24. Ponto de Ruptura

35 8 102
                                    

Três dormidas após minha primeira reunião com os Gladiadores — sim, somos todos meio nerds — o plano estava começando a ganhar forma, de modo que eu já consigo andar pelos corredores recebendo olhares fuzilantes que dizem "estamos com você".

Quando eu disse que meu poder de carisma e persuasão eram altos, eu não estava brincando. Eu me tornei uma celebridade entre os filhos de lume da Concentração só por ter proposto o óbvio (?). Como assim eles nunca pensaram em fugir antes? Ah, é, talvez tenham sido instruídos a isso. Mas será que a magia de controle dos objetos portadores das almas se expande de maneira tão ampla assim? É até difícil teorizar sobre um poder tão desconhecido.

Nos momentos em que estou em minha jaula branca, deitada sobre a cama rígida, analisando a escuridão acima dos meus olhos, é impossível conter os questionamentos que insistem em borbulhar em minha mente.

"Será que eles me deram alguma ordem desde que cheguei aqui? Será que eles têm controlado meus passos? Ou me dado ordens enquanto estou dormindo?"

É estranho, porque eu me sinto exatamente a mesma. Idêntica. Sou uma filha de lume há vinte anos, por isso nunca me senti diferente. Como poderia? Meus atos têm sido controlados todo esse tempo. Eu nem mesmo sei o que é me sentir diferente disso que estou sentindo. Pergunto-me como deve ser ter a chance de sentir o real poder de liberdade percorrer por minhas veias...

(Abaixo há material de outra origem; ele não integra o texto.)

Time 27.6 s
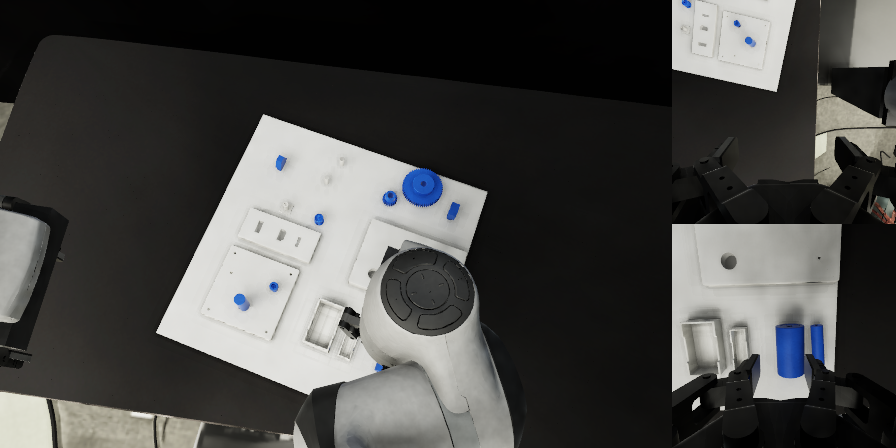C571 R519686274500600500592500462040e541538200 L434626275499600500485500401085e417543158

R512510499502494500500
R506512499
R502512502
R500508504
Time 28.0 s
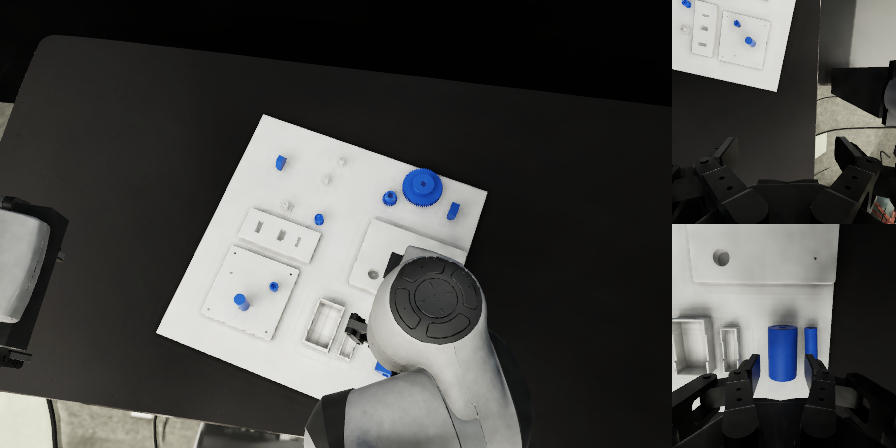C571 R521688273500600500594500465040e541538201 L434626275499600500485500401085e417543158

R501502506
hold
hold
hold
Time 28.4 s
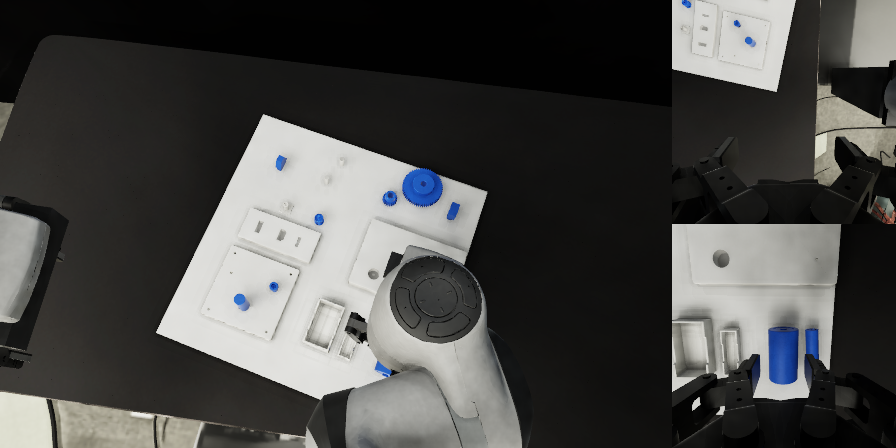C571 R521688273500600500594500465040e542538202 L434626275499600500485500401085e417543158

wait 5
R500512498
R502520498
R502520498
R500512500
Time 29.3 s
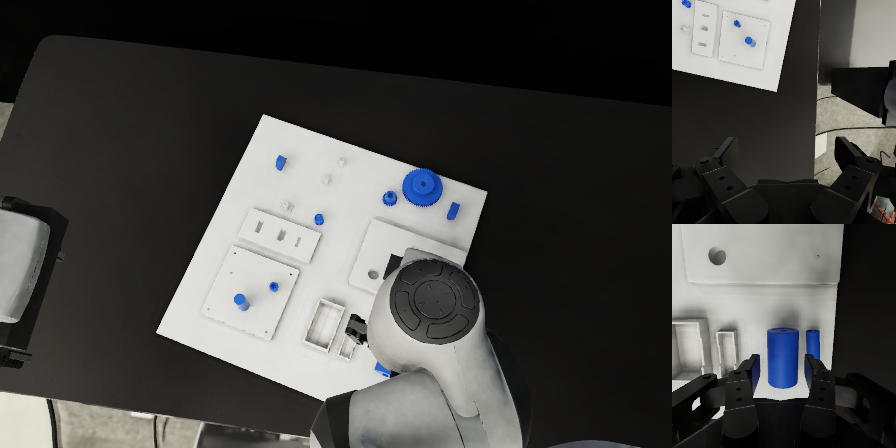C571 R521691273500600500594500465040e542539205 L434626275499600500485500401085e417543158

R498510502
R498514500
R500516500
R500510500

Sei lá. Talvez seja delírio pensar que há vida após essa prisão. Não fisicamente falando, porque óbvio que o mundo continua o mesmo lá fora, com ou sem mim. Eu me refiro ao sentir emocional. A sensação inescrupulosa de saber que sou livre. E que ninguém pode ditar meus passos além de mim. Era assim que eu costumava me sentir. Agora não mais.

Despretensiosamente, lembro do desejo que Mavetorã me deve. Eu poderia pedir pela liberdade dos filhos de lume, mas isso não impediria que fossemos caçados pelo nosso sangue mágico. Assim como se eu pedisse para que nosso sangue perdesse suas propriedades mágicas, nada impediria que eles encontrassem outro uso para nós, já que continuariam podendo nos controlar.

Droga, Mavetorã!

Um desejo? Somente um? Que merreca. Quem muda o mundo com apenas uma única oportunidade? Eu preciso de no mínimo uns vinte, para combinar com a minha idade. Um pedido para cada idade.

Está tudo escuro, estou com sono, mas nem mesmo sei se é noite. Eles podem claramente estar manipulando nossos horários. Preciso de paz. De liberdade. Mas, pelo que parece, só vou conseguir essas duas coisas quando eu dormir. Porque dormindo eu não lembro da realidade assombrosa à qual estou submersa. A menos, é claro, que meus pesadelos me lembrem. Torço para que não.

Não posso errar!

Quando acordo de manhã, me espreguiço, incomodada com uma rigidez estranha em meu pescoço. Credo, dormi muito mal, como se algo estivesse embaixo do meu travesseiro... Há algo embaixo do meu travesseiro.

Meu Deus, ela conseguiu! Mavetorã conseguiu enviar minha adaga diretamente para mim, e a fez aparecer em um lugar seguro. O travesseiro que eles me deram é tão vagabundo que qualquer um conseguiria sentir a presença de algo embaixo, principalmente um item rígido e afiado como a minha adaga de estimação, que eu nunca pensei que fosse cogitar usar.

Mas, por ora, preciso ser cautelosa. Encontrar um lugar para mantê-la segura. Mavetorã fez sua parte, agora eu preciso fazer a minha.

Levanto o lençol estrategicamente, para que as câmeras não me vejam colocar a adaga dentro das calças. Arrasto-me até o banheiro, onde esses amadores não colocaram câmeras — agradeço por isso.

Guardo a adaga dentro da caixa de descarga, onde imagino que eles não checarão. O local é bem pensado, pois não acho que eles vão revirar essa parte do banheiro. Minha cama e o lixeiro, tudo bem. Mas a caixa da descarga? Improvável, a não ser que eles estejam muito desconfiados de alguma coisa, o que, suponho eu, não é o caso.